John Bercow
Main Page: John Bercow (Speaker - Buckingham)(7 years, 11 months ago)
Commons ChamberI beg to move, That the clause be read a Second time.
With this it will be convenient to discuss the following:
New clause 3—Review of compulsory purchase—
“Before exercising his powers under section 35(1) the Secretary of State must carry out a review of the entire compulsory purchase order process.”
This amendment ensures that there is clarity on appeal routes, pre-completion and pre-occupation conditions.
New clause 12—Rates of interest and advance payments—
“Within 14 days of the Neighbourhood Planning Bill receiving Royal Assent the Secretary of State for Communities and Local Government and the Chancellor of the Exchequer must bring forward outstanding regulations relating to Clauses 192 to 198 of the Housing and Planning Act 2016 and Clauses 19 to 21 and 33 to 35 of the Neighbourhood Planning Bill.”
The Housing and Planning Act includes measures requiring further regulations in order to come into force. This new clause requires that, once the Neighbourhood Planning Bill receives Royal Assent, these regulations should be brought into force to ensure that all farmers, business owners and landowners benefit from the Government’s commitment to improve interest rates on late payments as soon as possible.
Amendment 26, in clause 15, page 14, line 12, leave out
“as well as, or instead of, compulsory acquisition”
and insert
“or compulsory acquisition, but not both”.
This amendment would ensure that where an acquiring authority seeks temporary possession rights it cannot at the same time also seek permanent possession rights. It would not stop the acquiring authority at a later date seeking permanent acquisition rights via a fresh compulsory purchase order should it be required to complete the project.
Government amendment 21.
Amendment 27, page 25, line 36, leave out clause 28.

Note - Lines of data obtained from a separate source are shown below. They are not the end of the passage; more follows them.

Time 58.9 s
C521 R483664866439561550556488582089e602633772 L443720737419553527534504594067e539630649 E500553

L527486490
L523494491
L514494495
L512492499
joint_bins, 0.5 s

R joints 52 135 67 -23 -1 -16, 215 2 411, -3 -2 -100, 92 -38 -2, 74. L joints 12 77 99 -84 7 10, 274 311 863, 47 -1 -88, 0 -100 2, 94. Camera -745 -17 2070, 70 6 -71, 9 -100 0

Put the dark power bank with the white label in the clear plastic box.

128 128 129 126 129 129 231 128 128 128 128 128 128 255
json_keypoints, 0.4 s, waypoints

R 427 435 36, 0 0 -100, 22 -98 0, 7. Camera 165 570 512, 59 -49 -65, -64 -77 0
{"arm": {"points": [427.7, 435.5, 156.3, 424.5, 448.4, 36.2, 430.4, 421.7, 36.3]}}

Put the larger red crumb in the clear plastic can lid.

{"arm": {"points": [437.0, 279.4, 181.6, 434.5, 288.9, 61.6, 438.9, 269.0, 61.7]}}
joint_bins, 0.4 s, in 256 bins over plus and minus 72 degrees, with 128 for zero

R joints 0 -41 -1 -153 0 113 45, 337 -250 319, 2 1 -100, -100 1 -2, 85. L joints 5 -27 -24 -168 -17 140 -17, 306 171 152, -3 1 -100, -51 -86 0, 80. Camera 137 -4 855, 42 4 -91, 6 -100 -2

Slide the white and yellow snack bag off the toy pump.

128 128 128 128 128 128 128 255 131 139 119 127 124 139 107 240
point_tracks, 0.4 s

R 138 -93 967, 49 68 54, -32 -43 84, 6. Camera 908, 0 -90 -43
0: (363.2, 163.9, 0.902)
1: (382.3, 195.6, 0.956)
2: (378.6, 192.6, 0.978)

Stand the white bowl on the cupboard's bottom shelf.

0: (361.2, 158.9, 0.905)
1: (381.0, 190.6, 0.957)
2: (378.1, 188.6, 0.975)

This would remove changes which would prevent landowners who have land compulsorily purchased for a particular purpose seeking additional compensation should the land end up being used for a different purpose. It ensures that, where the original calculation of compensation that was paid did not take into account the possibility of the development that the land is now being used for, the claimant receives the correct level of compensation.
Government new clause 6 deals with the ability to claim compensation for temporary severance when a material detriment claim has been referred to the upper tribunal. This will arise when the acquiring authority has taken possession of the part of a claimant’s land that it wants before the tribunal has determined the claim, and the tribunal then decides that it must take more of the claimant’s land. The tribunal will be able to award compensation for any loss suffered by the claimant as a result of the temporary severance of their land while the matter is being determined.
A provision to ensure that the compensation is claimable is already contained in paragraph 28(5) of schedule 2A to the Compulsory Purchase Act 1965 when the acquiring authority is proceeding by notice to treat and notice of entry. The Housing and Planning Act 2016 should have included an equivalent provision in schedule A1 to the Compulsory Purchase (Vesting Declarations) Act 1981, but that was not spotted at the time, so new clause 6 fills the gap.
Government amendment 21 is a consequential amendment to the definition of “acquiring authority” in section 172 of the Housing and Planning Act 2016 on the power to enter land to survey it in connection with an acquisition proposal. The amendment aligns the definition of “acquiring authority” with that in clause 14, so that the power to enter and survey land can be used in connection with any proposal to take temporary possession of land under that clause. The new definition still works for authorities intending to acquire the land permanently. I commend the amendment to the House.